When he saw her Drayton stopped. In the wind and the rain a death’s head was confronting him, a skull staring through stretched skin, and it was much more horrifying than what he had just seen in the car. She parted the lips that had smiled for him and been his fetish and gave a scream of terror.
‘You were going to save me! You loved me, you’d do anything for me . . . You were going to save me!’ He put out his arms, not to enclose her but to ward her off. ‘I went with you because you said you’d save me!’ she screamed, and flinging herself upon him, tore at his cheeks with the bitten nails that could not wound. Something cold struck his chin. It was the silver chain that Anstey had stolen from his wife.

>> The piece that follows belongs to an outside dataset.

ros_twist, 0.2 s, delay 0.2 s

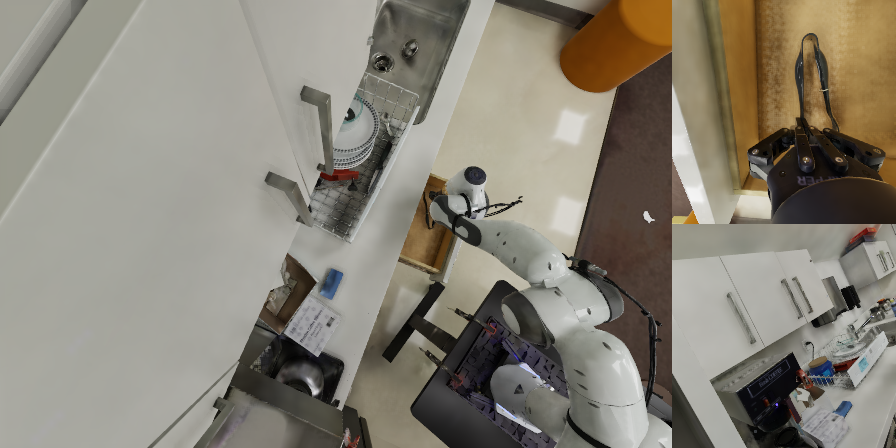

When Burden pulled her away and held her while she kicked and sobbed, Drayton stood with his eyes closed. He could sort out nothing from her cries and the harsh tumult of words, only that she had never loved him. It was a revelation more unspeakable than the other and it cut into his ears like a knife slitting membrane. He turned from the watching eyes, the man’s stern, the girl’s unbearable, stumbled from the alley into the backyard and was sick against the wall.
18
She was waiting in Wexford’s office. Two minutes before, down in the foyer, he had been warned of her presence, so he was able to repress natural astonishment and approach her with the aplomb of a Stanley.
‘Miss Margolis, I presume?’
She must have been home. After arriving from wherever she had been, she must have called at the cottage to collect the ocelot coat. It was slung across her shoulders over a puce and peacock trouser suit. He noted her tan and the bronze glaze a hotter sun than that of Sussex had given to her dark hair.
‘Rupert said you thought I was dead,’ she said. ‘But he does tend to be unsure of things. I thought I ought to come and clarify.’ She sat on the edge of his desk, pushing papers out of her way. He felt like a guest in his own office and he would not have been surprised if she had asked him in just this imperiously gracious tone to sit down.